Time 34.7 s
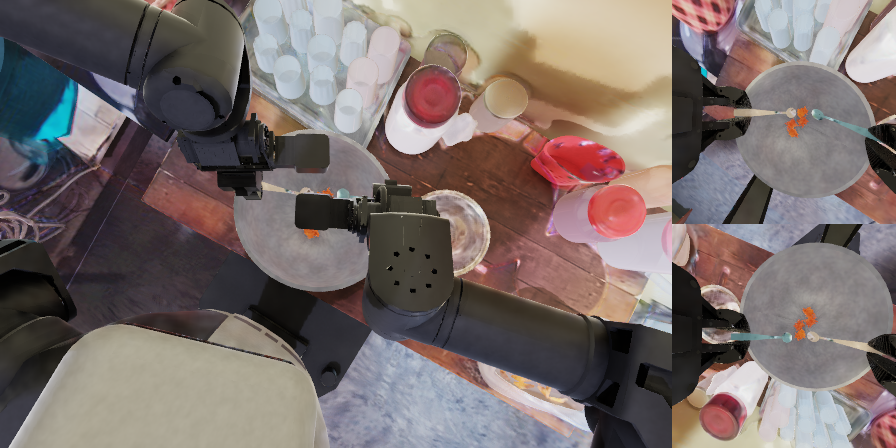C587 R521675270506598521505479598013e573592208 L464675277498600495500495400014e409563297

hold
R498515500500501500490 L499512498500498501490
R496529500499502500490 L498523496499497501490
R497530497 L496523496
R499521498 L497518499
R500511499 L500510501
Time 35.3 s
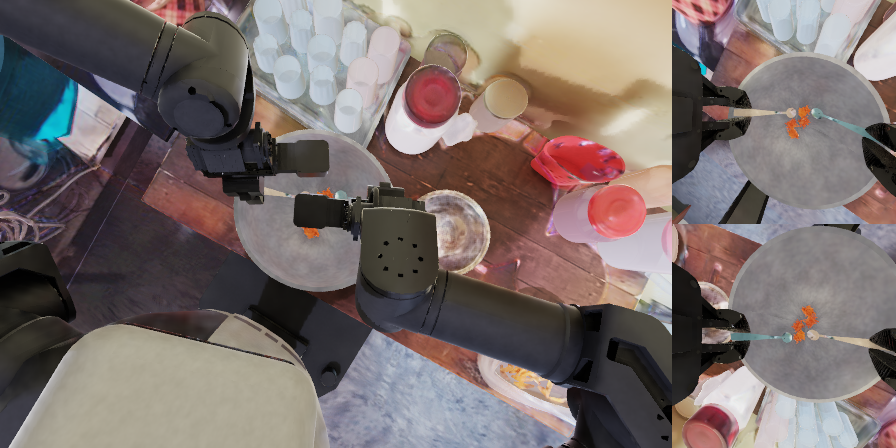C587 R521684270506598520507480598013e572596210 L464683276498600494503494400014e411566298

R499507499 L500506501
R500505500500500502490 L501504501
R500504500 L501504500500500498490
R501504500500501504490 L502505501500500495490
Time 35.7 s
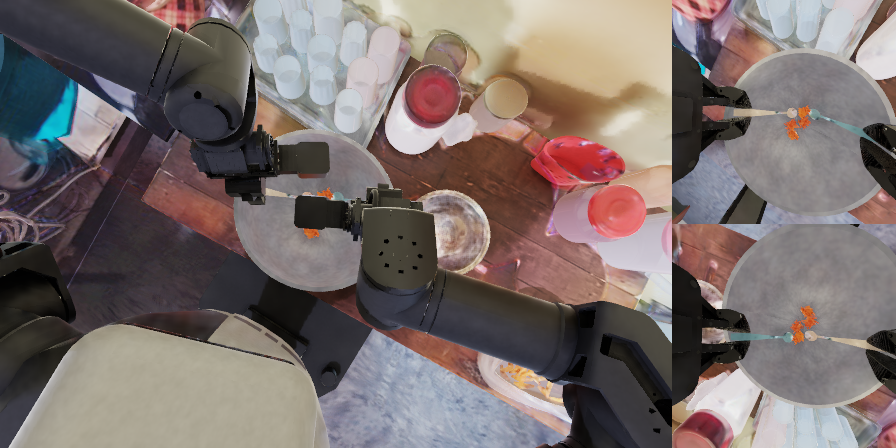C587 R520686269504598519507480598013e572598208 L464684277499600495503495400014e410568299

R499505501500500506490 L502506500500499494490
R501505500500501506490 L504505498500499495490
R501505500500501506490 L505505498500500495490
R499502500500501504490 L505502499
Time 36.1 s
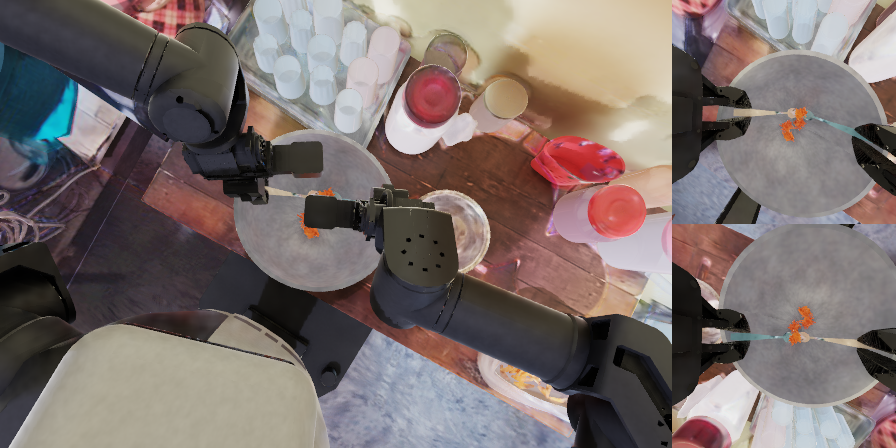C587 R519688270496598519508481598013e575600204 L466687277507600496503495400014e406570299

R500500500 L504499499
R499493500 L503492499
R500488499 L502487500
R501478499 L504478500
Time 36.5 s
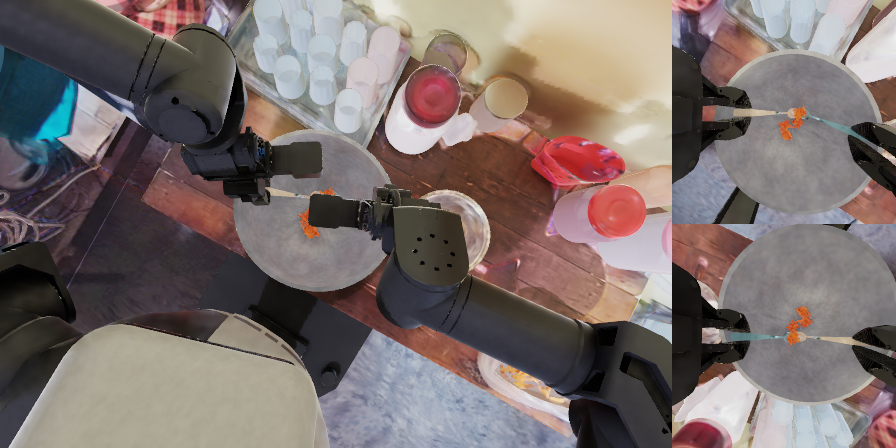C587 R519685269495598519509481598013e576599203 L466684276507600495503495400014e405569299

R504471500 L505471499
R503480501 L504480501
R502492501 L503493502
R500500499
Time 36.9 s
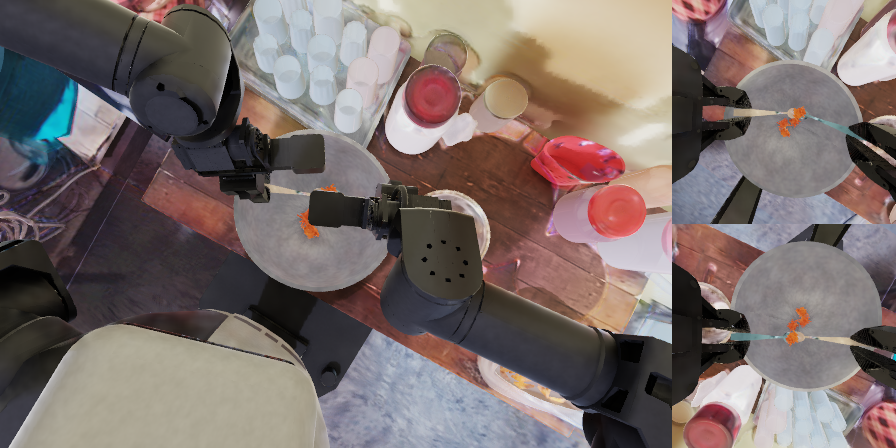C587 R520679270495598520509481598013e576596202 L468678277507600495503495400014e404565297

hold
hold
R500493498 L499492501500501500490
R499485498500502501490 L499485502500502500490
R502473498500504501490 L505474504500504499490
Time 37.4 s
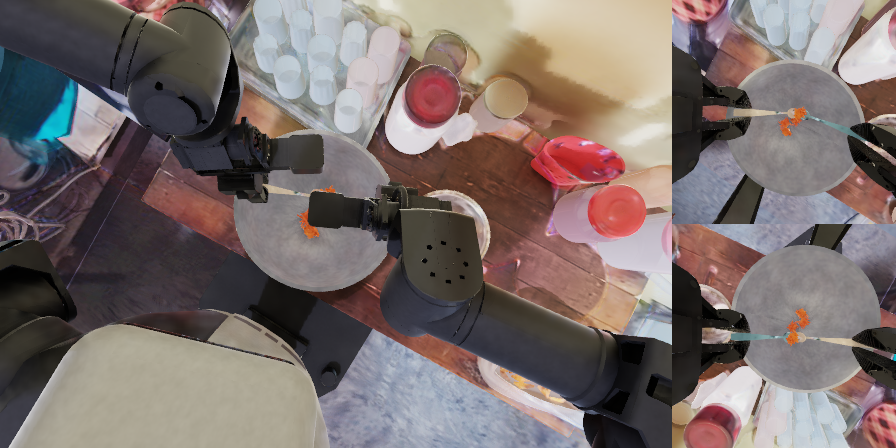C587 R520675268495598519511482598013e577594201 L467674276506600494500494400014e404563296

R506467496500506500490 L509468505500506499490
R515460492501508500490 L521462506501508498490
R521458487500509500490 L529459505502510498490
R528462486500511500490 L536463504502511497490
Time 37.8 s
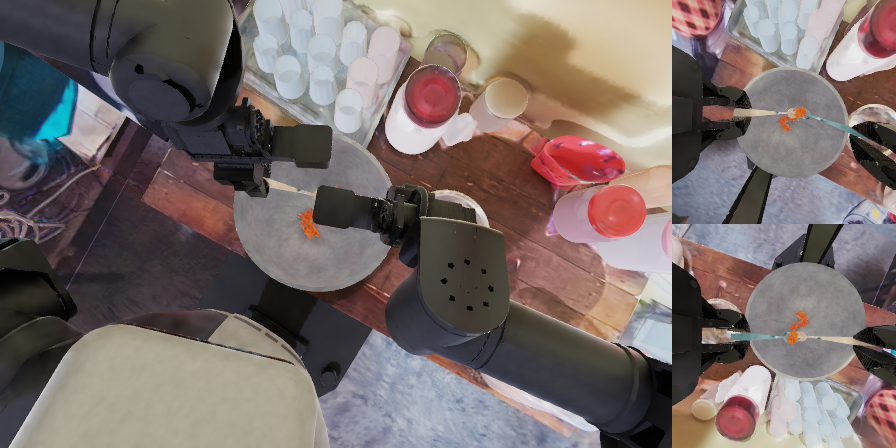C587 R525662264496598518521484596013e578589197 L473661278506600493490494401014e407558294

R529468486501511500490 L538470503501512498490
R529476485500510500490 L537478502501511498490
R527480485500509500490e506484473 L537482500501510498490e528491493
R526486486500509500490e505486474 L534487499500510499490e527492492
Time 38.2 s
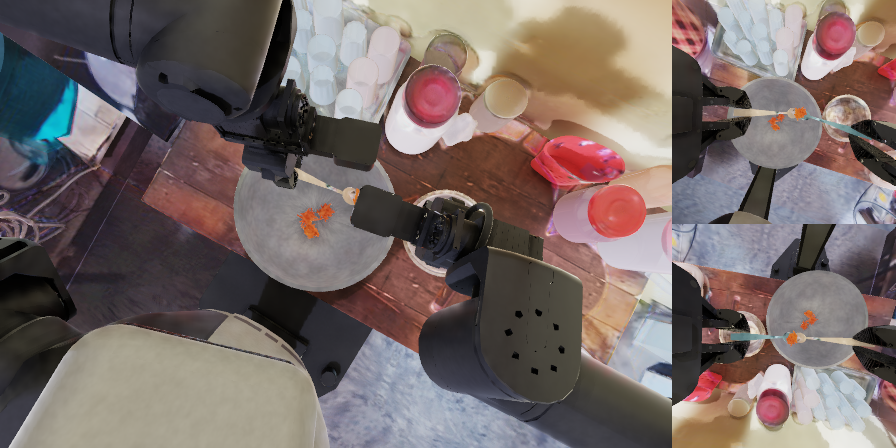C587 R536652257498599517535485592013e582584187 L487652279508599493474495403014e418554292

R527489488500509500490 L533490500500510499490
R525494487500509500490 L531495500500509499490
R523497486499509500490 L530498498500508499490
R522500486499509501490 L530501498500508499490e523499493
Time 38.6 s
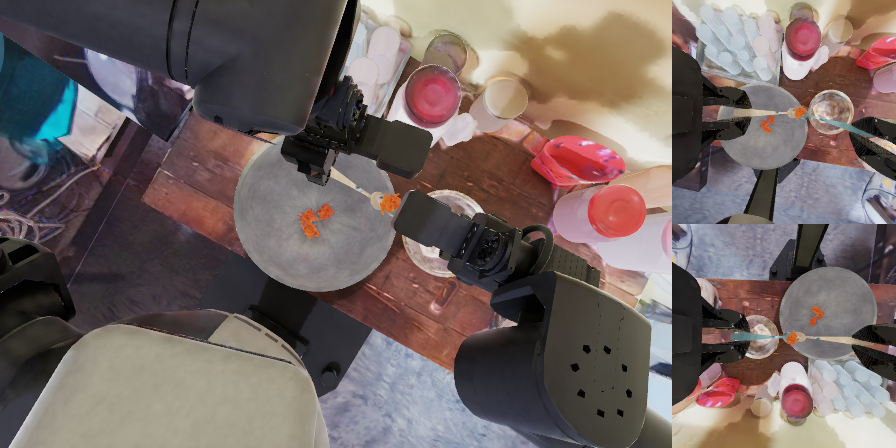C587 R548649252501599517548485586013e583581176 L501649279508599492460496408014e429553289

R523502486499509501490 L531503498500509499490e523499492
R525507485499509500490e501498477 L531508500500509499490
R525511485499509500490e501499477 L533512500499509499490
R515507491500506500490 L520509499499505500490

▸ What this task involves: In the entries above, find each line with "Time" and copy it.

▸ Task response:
Time 34.7 s
Time 35.3 s
Time 35.7 s
Time 36.1 s
Time 36.5 s
Time 36.9 s
Time 37.4 s
Time 37.8 s
Time 38.2 s
Time 38.6 s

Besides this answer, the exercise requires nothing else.